Liputan6.com, Jakarta Tepat di Hari Kartini tanggal 21 April, Kepala Organisasi Riset Kesehatan Badan Riset dan Inovasi Nasional (BRIN) NLP Indi Dharmayanti menuturkan bagaimana tantangan menjadi seorang periset perempuan. Bergulat di laboratorium, durasi kerja bisa memakan waktu sampai malam hari.
Indi yang sekarang bekerja di BRIN merupakan Profesor Riset Bidang Kedokteran Hewan. Sebelum terjun menjadi peneliti dan seorang Pegawai Negeri Sipil (PNS), ia pernah bekerja di perusahaan swasta.
Advertisement
"PNS gampang itu enggak gampang ternyata. Ketika saya menjadi periset, bahkan jauh lebih padat daripada saat bekerja di swasta. Waktu pertama-tama menjadi peneliti, saya sampai pulang 11 malam," tutur Indi saat sesi Talk to Scientist: Perempuan Berkarya, Riset dan Inovasi Berdaya pada Kamis, 21 April 2022.
"Itu karena harus menunggu kultur virus di laboratorium. Kemudian harus inkubasi virus. Malah lebih sibuk daripada menjadi pekerja kantoran."
Terkait inspirasi meneladani Hari Kartini masa kini, menurut Indi, tantangan terbesar berasal dari diri sendiri dan lingkungan. Diri sendiri adalah berkaitan ketika kita seorang perempuan bisa menentukan apa yang diinginkan walaupun lingkungan tetap berpengaruh.
"Ketika perempuan mau untuk berubah, misalnya menjadi seorang wanita karier, seorang peneliti, seorang seorang pegawai kantoran atau bahkan seorang guru. Itu adalah pilihan dan juga akan dipengaruhi oleh lingkungan lingkungan," imbuh Indi.

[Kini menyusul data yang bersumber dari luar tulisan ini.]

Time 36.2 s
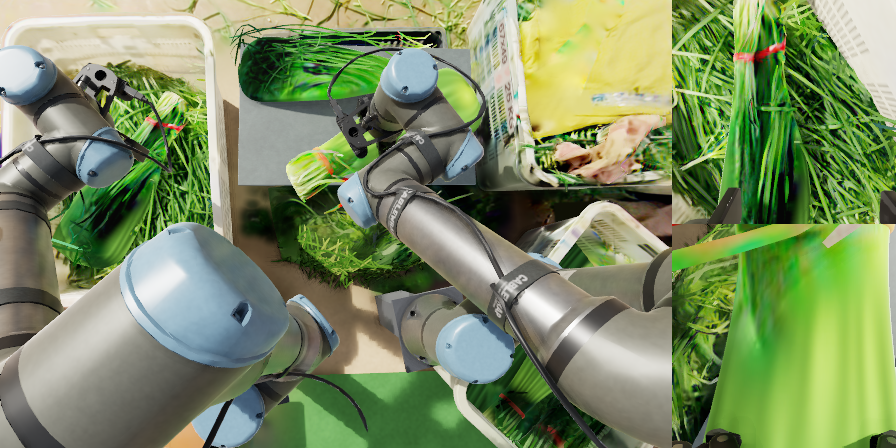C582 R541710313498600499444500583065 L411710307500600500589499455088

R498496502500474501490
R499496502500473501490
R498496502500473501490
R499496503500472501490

"Memang tantangan terbesar adalah bagi diri sendiri dan lingkungan. Ada beberapa persepsi di daerah-daerah ataupun dari sudut pandang tertentu, yang mana membatasi peran seorang wanita, seorang seorang perempuan untuk terlibat di beberapa bidang yang digeluti yang biasanya didominasi oleh laki-laki."
* Fakta atau Hoaks? Untuk mengetahui kebenaran informasi yang beredar, silakan WhatsApp ke nomor Cek Fakta Liputan6.com 0811 9787 670 hanya dengan ketik kata kunci yang diinginkan.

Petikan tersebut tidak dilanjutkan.